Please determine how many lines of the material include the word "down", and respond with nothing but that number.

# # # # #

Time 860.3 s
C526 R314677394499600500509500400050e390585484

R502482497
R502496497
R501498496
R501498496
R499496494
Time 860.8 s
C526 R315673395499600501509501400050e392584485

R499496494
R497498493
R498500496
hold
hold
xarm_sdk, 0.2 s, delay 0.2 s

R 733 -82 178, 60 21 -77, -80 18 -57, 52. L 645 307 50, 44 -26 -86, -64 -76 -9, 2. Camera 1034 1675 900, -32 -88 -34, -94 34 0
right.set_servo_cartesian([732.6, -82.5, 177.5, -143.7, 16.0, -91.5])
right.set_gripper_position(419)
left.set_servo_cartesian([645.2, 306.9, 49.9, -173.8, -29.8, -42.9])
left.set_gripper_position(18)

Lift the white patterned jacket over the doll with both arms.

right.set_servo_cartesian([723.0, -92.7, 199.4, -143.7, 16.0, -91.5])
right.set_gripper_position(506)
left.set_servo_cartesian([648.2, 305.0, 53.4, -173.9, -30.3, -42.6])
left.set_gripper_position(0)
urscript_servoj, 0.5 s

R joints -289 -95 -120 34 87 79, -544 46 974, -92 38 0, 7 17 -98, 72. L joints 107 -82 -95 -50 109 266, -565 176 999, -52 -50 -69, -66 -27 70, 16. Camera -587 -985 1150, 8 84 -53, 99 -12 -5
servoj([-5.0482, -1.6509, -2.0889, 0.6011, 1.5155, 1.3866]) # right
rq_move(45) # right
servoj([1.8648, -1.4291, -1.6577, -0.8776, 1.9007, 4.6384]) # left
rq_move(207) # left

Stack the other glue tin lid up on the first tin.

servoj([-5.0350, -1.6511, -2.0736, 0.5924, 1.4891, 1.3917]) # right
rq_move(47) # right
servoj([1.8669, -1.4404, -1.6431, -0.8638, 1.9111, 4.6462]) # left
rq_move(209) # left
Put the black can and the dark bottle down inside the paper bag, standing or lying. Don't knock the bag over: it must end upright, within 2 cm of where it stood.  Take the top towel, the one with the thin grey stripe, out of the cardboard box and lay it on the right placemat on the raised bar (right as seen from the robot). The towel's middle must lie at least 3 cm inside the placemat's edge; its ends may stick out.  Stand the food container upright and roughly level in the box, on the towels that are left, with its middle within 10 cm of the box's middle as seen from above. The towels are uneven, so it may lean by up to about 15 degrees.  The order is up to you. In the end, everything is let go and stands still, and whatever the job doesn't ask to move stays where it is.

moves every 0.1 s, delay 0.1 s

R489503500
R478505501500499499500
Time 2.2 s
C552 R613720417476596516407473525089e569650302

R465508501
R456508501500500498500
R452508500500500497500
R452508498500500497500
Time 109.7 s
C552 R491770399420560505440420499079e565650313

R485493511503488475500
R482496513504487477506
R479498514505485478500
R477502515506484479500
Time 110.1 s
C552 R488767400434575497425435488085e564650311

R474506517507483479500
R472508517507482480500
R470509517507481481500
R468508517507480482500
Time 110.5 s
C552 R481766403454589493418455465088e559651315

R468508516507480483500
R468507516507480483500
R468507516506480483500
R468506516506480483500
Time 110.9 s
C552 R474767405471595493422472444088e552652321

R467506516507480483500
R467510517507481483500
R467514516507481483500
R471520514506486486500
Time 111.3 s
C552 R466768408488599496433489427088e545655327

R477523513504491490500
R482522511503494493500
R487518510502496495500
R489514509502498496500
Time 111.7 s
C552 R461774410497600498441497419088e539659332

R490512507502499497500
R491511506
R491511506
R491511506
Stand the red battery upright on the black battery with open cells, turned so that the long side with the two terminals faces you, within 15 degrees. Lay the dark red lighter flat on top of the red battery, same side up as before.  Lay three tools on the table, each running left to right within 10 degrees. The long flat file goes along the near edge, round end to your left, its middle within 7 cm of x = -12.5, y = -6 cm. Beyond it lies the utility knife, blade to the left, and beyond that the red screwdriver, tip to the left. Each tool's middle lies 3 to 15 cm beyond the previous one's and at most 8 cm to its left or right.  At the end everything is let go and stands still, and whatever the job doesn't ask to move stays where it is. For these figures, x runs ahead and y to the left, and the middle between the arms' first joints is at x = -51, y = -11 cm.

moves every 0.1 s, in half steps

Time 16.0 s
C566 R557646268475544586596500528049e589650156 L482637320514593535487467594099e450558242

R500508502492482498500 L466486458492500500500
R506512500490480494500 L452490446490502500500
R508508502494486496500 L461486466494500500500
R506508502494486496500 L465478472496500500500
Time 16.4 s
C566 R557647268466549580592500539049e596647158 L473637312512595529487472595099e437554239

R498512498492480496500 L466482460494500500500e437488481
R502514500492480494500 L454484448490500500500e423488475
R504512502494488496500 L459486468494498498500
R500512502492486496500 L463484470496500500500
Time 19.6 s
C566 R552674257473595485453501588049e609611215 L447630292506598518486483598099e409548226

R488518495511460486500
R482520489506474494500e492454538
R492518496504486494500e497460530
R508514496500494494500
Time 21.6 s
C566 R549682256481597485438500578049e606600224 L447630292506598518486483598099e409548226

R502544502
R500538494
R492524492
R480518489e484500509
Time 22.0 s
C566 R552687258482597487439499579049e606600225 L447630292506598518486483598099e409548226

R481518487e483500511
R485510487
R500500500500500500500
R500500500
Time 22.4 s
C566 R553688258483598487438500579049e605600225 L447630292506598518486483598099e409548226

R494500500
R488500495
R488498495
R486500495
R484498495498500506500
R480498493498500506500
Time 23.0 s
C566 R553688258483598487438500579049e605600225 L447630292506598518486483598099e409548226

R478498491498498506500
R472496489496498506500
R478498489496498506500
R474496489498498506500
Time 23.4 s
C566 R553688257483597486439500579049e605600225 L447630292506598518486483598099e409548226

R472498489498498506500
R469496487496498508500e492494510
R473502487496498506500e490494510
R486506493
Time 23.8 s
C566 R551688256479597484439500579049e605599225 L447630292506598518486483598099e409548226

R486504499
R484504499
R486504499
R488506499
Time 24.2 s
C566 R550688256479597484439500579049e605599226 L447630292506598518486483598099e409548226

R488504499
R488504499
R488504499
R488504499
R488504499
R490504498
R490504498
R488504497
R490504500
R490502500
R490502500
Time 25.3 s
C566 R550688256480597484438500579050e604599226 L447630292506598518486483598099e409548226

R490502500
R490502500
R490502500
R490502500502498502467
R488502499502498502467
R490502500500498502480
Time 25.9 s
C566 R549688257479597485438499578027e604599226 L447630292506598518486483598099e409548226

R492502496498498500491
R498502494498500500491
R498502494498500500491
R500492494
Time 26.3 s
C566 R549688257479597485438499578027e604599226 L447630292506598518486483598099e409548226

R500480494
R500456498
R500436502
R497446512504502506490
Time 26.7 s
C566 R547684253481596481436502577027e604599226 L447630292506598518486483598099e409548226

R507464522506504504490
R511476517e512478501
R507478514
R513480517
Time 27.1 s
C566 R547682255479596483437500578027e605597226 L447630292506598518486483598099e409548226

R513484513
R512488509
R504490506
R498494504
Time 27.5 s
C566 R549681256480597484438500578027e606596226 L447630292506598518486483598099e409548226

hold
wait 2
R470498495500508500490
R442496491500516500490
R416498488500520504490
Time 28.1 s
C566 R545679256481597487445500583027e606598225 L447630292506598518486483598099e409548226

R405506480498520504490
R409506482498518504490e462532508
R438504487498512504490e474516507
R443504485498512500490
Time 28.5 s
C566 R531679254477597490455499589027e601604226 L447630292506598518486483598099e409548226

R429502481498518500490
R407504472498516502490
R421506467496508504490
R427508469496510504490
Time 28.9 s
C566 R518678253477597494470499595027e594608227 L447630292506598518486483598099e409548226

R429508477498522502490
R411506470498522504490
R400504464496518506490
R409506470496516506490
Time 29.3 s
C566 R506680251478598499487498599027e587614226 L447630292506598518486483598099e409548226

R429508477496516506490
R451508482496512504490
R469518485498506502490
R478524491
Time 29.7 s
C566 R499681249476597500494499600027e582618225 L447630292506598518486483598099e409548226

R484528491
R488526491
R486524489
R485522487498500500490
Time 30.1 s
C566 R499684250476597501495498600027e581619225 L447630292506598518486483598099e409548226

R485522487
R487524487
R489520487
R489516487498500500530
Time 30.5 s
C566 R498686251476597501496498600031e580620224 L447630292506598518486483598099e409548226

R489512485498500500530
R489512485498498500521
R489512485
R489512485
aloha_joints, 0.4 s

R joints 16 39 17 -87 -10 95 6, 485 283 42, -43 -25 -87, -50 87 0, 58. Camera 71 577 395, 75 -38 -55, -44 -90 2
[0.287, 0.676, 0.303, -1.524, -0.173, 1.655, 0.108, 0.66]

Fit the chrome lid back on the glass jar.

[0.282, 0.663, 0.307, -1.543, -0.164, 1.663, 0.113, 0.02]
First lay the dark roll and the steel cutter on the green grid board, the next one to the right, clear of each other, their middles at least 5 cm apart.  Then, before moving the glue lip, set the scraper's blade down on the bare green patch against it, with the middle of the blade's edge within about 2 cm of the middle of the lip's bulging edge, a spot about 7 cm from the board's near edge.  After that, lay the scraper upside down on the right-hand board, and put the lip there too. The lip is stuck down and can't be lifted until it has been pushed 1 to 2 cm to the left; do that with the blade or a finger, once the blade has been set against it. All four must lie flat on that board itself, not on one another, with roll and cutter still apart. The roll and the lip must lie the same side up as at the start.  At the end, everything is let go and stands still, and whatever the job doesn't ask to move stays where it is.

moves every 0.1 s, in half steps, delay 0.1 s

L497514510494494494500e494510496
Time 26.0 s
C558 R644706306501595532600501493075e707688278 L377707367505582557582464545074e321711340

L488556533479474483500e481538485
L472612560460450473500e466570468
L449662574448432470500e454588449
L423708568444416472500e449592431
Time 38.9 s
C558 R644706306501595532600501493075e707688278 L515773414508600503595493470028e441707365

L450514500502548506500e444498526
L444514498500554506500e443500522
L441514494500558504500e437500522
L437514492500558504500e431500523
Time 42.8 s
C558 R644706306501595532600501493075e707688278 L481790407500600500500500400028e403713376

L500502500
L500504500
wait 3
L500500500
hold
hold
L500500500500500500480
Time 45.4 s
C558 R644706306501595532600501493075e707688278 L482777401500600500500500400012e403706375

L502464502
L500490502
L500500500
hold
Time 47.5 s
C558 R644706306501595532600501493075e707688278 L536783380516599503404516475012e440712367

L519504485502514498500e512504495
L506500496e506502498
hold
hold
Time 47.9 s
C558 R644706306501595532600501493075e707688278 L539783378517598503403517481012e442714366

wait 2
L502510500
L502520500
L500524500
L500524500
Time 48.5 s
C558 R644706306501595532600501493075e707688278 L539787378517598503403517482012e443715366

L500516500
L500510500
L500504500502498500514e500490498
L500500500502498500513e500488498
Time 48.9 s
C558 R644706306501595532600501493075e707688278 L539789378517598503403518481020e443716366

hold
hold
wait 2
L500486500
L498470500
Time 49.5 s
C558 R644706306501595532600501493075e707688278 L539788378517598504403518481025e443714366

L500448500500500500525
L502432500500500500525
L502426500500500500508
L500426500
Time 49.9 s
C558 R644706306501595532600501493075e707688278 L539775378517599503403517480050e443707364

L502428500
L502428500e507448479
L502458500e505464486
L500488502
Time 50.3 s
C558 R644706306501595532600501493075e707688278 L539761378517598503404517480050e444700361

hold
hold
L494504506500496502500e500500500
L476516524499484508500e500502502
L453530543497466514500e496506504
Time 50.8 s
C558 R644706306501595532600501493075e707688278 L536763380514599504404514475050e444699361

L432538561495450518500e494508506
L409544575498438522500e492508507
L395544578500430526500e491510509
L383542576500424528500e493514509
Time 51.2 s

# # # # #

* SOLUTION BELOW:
2